Marine Tondelier, candidate à la présidentielle de 2027, annonce être enceinte de trois mois, « un bébé miracle » après un arrêt naturel de grossesse et un parcours de PMA infructueux, dans une interview au magazine Elle publiée lundi 30 mars.
« Je traverse une période contrastée. Difficile sur le plan politique, mais très heureuse sur le plan personnel, puisque j’attends un enfant, une nouvelle qui me remplit de joie, même si elle m’a prise au dépourvu », explique la patronne des Ecologistes, déjà mère d’un garçon de 7 ans. « Une campagne enceinte, c’était sportif », confie-t-elle, après les élections municipales. « J’ai souvent pensé aux femmes enceintes qui travaillent de nuit ou qui ont des métiers pénibles, qui élèvent seules des enfants en bas âge, etc. Oui, c’était intense, mais je suis loin d’être la première ou la dernière », pointe-t-elle. « C’est aussi un soulagement d’annoncer ma grossesse aujourd’hui. Depuis janvier, j’avais l’impression de mener une double vie. »
La candidate des Ecologistes pour la primaire de la gauche a par la suite déclaré sur X : « Une campagne présidentielle enceinte, puis avec un nourrisson, ça n’est à ma connaissance pas beaucoup arrivé dans l’histoire politique française et même à l’étranger. » « Cela soulève forcément beaucoup de questions et s’annonce comme un défi, j’en ai conscience. »
Dans les pages du magazine Elle, la responsable politique de 39 ans développe le long parcours qui a précédé cette grossesse. Elle confie être d’abord tombée enceinte une première fois, après avoir été élue secrétaire nationale des Verts en 2022, mais avoir « fait une fausse couche » au bout de quelques semaines. « Je ne m’y attendais pas du tout et ça a été un moment très violent, dont je n’ai quasiment parlé à personne ». « Une grossesse sur cinq se termine comme cela, et une femme sur trois vit cette douleur au moins une fois dans sa vie », souligne-t-elle.
« Il faut sensibiliser la population au don de gamètes »
Quelques mois plus tard, elle et son conjoint sont entrés dans un parcours de procréation médicalement assistée.
« Nous avons, comme beaucoup, accumulé les échecs en PMA, et on nous a proposé la FIV. J’ai commencé le traitement dans la semaine suivant la dissolution de 2024 et je suis à nouveau tombée enceinte. Mais j’ai eu le choc d’apprendre à la première échographie que la grossesse n’irait pas au bout. J’ai vécu des semaines très difficiles. » Après plusieurs échecs, le couple a « fini par mettre le projet en pause. Et puis, quelques mois plus tard, je suis tombée enceinte (…). Un “bébé miracle”, comme on dit », confie-t-elle.

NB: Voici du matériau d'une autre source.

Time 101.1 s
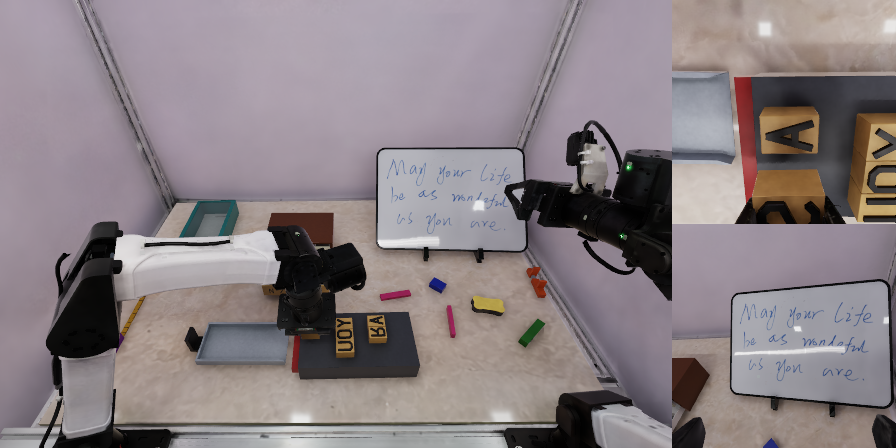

« Quand j’ai fait mon échographie de datation, on m’a dit que la conception avait eu lieu le 25 décembre, ça ne s’invente pas ! [Rires.] Cela signifie qu’il y a de l’espoir pour toutes les personnes confrontées à l’échec, et je veux leur dire : vous n’êtes pas seules », lance-t-elle.

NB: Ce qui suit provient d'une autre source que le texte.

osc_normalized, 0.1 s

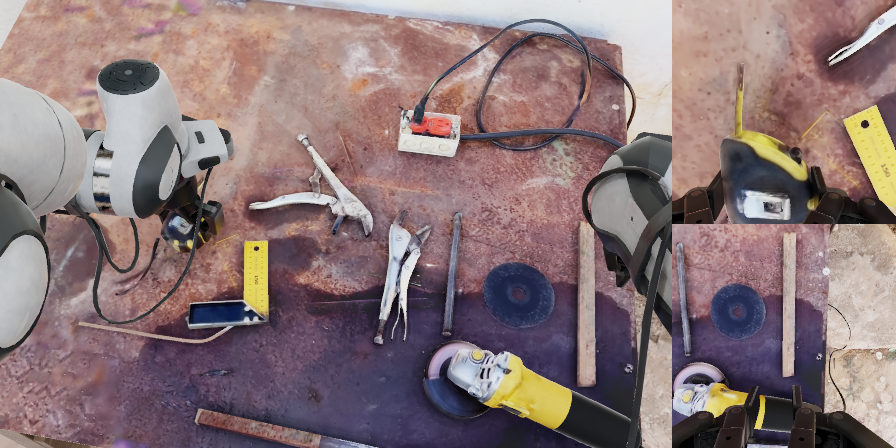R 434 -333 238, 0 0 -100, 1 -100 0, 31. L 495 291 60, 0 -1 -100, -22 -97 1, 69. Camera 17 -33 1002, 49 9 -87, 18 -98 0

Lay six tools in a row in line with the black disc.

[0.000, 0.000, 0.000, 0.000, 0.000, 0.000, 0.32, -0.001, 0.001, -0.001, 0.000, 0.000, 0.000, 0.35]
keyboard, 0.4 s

Interrogée sur ce qu’il faudrait améliorer en matière de PMA, Marine Tondelier se prononce pour la possibilité d’analyser les embryons en amont de l’insémination (le diagnostic préimplantatoire des aneuploïdies, ou DPIA), dans « un cadre bien défini », comme cela se fait « dans beaucoup d’autres pays européens » comme la Belgique et l’Espagne. Une pratique interdite en France. « Cela permettrait d’éviter une forme d’acharnement à implanter des embryons non viables », déclare-t-elle, rappelant qu’une grande partie des cas d’infertilité est due à des anomalies de l’embryon qui sont souvent chromosomiques. « C’est très courant, surtout avec l’âge. C’était vraisemblablement notre cas. »
Marine Tondelier estime aussi « qu’il faut aussi sensibiliser la population au don de gamètes. Beaucoup de couples ou de femmes seules en ont besoin, et la pénurie rallonge les délais de manière assez fatidique, avec encore plus de difficulté pour les personnes racisées ».
« J’ai été assez choquée – comme beaucoup de personnes concernées par les parcours de PMA – par les propos culpabilisants du président de la République sur le réarmement démographique du pays », fustige-t-elle enfin, tout en dénonçant les causes environnementales dans la baisse de la fertilité.